The GLAAD Media Award for Outstanding New TV Series is an annual award that honors television series in their first season for excellence in the depiction of LGBTQ (lesbian, gay, bisexual, transgender, or queer) characters and themes. It is one of several categories of the annual GLAAD Media Awards, which are presented by GLAAD—an American non-governmental media monitoring organization founded in 1985, formerly called the Gay & Lesbian Alliance Against Defamation—at ceremonies in New York City and Los Angeles between March and May.

For a series to be eligible, it must be a scripted comedy or drama series in its first season that premiered in the United States during the eligibility period and include at least one LGBTQ character in a leading, supporting, or recurring capacity.

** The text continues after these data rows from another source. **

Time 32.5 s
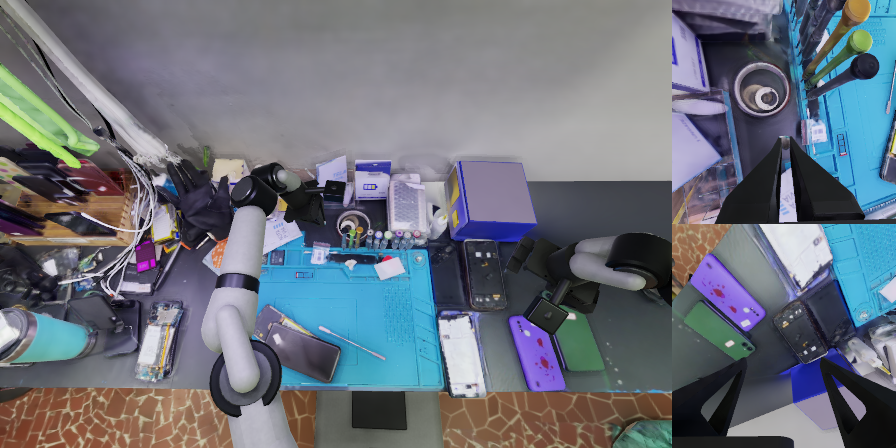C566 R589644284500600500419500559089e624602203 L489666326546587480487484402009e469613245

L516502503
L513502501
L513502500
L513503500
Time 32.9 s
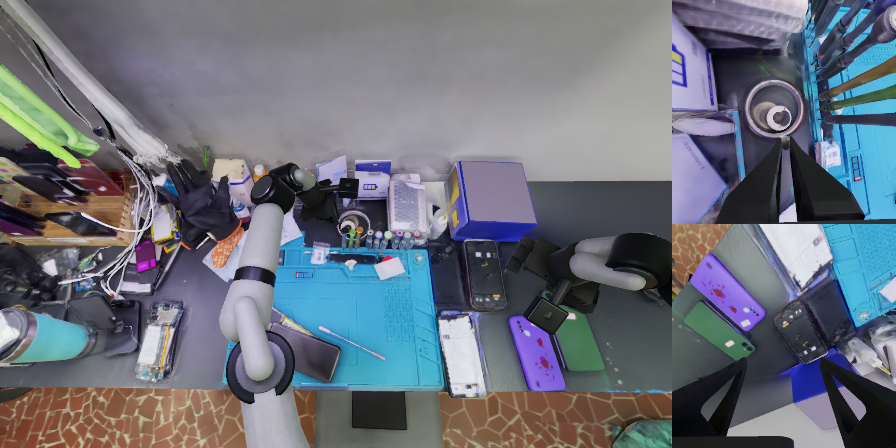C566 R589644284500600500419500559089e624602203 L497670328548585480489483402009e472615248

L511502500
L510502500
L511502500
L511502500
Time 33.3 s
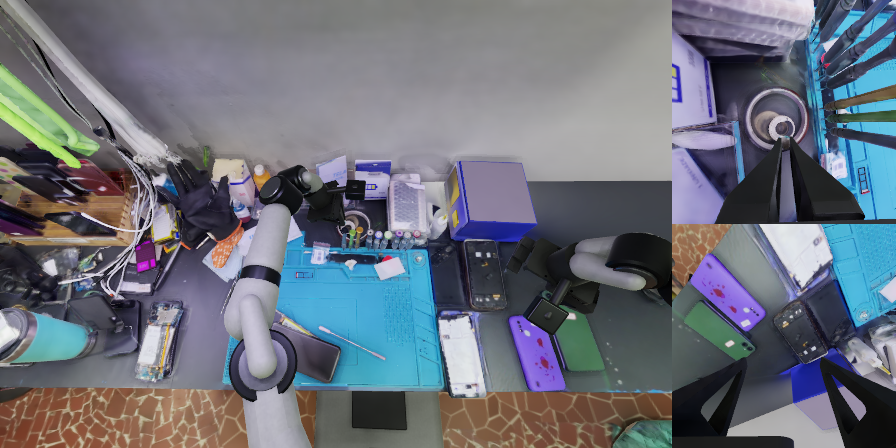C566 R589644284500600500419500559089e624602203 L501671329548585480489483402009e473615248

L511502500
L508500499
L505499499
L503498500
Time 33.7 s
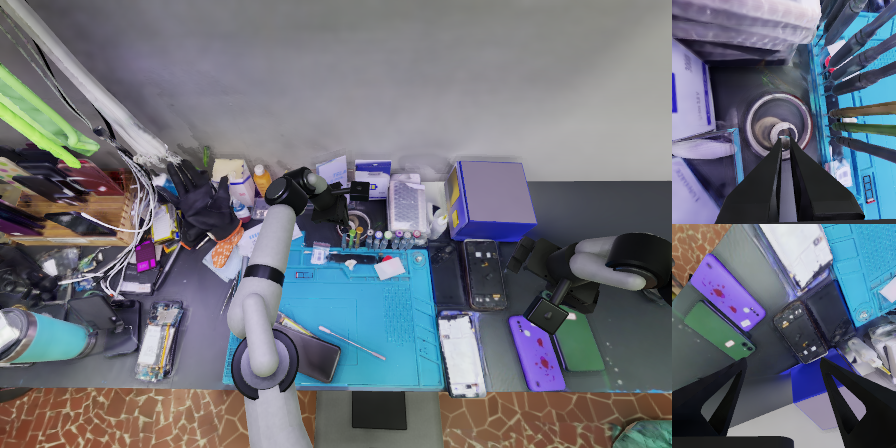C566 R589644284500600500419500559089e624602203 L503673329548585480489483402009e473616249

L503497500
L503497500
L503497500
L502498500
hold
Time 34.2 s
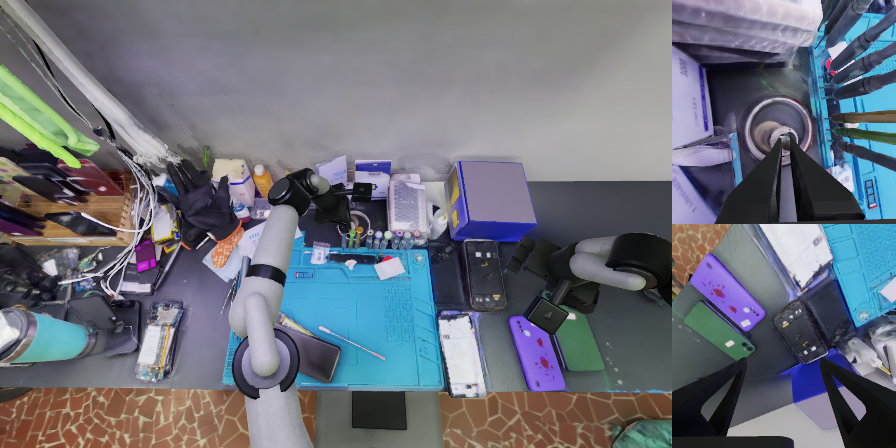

The award may be accepted by the show's producers, writers, and/or actors. Series selected by GLAAD are evaluated based on four criteria: "Fair, Accurate, and Inclusive Representations" of the LGBTQ community, "Boldness and Originality" of the project, significant "Impact" on mainstream culture, and "Overall Quality" of the project. GLAAD monitors mainstream media to identify which series will be nominated, while also issuing a Call for Entries that encourages media outlets to submit programs for consideration. In order for series created by and for LGBTQ audiences to be considered for nomination, they must be submitted after the Call for Entries. Winners are determined by a plurality vote by GLAAD staff and board, donors and volunteers, and selected media industry experts.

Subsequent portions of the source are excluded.